As the door thumped shut behind me her glance darted in my direction. Because of the layers of cosmetic gunk it was hard to figure what initial impact I was having on her
but I took the fluttering eyelids to be a favourable sign. ‘Hullo,’ she said, and her voice had a nice warm core to it, ‘I was just having a look.’
‘Be my guest.’ I presented my face in profile. ‘They tell me this is my best side.’
She smiled. ‘No I meant . . .’ She hesitated. ‘I’ve never been in a projection booth before.’
‘Projection booth, eh?’ I loaded the reel into its spoolbox then hurried around to the running machine and tightened the gap between the carbons – night suddenly becoming day would baffle the few patrons who might still be down there.

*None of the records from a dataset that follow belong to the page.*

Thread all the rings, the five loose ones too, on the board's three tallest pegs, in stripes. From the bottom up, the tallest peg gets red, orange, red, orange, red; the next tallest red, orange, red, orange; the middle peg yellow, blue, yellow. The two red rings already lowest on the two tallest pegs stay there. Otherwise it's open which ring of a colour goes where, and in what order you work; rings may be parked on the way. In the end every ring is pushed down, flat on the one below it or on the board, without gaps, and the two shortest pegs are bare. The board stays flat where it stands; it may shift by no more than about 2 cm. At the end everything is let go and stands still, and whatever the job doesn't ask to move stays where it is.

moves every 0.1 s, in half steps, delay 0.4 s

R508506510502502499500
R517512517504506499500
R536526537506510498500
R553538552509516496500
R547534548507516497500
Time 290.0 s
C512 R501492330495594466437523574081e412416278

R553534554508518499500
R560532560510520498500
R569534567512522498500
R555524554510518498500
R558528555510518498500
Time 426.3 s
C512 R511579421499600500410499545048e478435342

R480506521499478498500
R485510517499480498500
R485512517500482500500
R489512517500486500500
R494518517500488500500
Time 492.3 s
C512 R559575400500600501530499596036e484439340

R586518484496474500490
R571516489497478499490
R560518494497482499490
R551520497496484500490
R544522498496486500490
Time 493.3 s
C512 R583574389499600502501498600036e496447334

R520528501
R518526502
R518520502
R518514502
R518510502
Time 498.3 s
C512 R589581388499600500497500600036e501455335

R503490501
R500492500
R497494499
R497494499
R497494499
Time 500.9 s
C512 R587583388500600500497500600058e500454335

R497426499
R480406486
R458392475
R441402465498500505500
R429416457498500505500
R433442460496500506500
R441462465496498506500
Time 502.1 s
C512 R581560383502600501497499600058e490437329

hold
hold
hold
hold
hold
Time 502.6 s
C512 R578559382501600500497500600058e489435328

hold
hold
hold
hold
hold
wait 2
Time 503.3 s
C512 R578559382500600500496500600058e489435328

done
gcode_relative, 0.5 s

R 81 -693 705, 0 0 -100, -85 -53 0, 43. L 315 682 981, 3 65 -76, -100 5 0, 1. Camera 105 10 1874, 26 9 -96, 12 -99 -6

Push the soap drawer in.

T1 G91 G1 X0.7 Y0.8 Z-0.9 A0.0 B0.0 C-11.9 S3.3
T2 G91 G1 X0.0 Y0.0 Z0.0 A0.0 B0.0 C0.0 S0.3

I tried without success to sharpen the focus on an Eskimo who was gnawing at something – a seal’s asshole, maybe.
‘It’s smaller’n I expected,’ she said, an observation which MacDougall had been on the point of responding to when I cut in with: ‘Aye, it’s as tight as a herring’s face,’ which was one of Da Clay’s daft expressions, one that always made me chuckle – God knows why. It seemed to have the same effect on the dolly-bird for her smile blossomed into a silky sort of laugh, a sound to treasure as the monitor continued to spit out gelid chunks of Eskimoese.
I returned to the static machine and began to lace the film leader through the machine’s sprockets. She watched as I made the necessary loops. Jeezuz – that dress of hers! ‘I just thought I’d come up for a wee peep,’ she explained. ‘Couldn’t believe it when I found the place running itself.’
Squinting into the gate I ran some film through the projector. As I swung the lens down into position I nodded in the direction of the snoring Cullen. ‘You’ll have met twinkletoes?’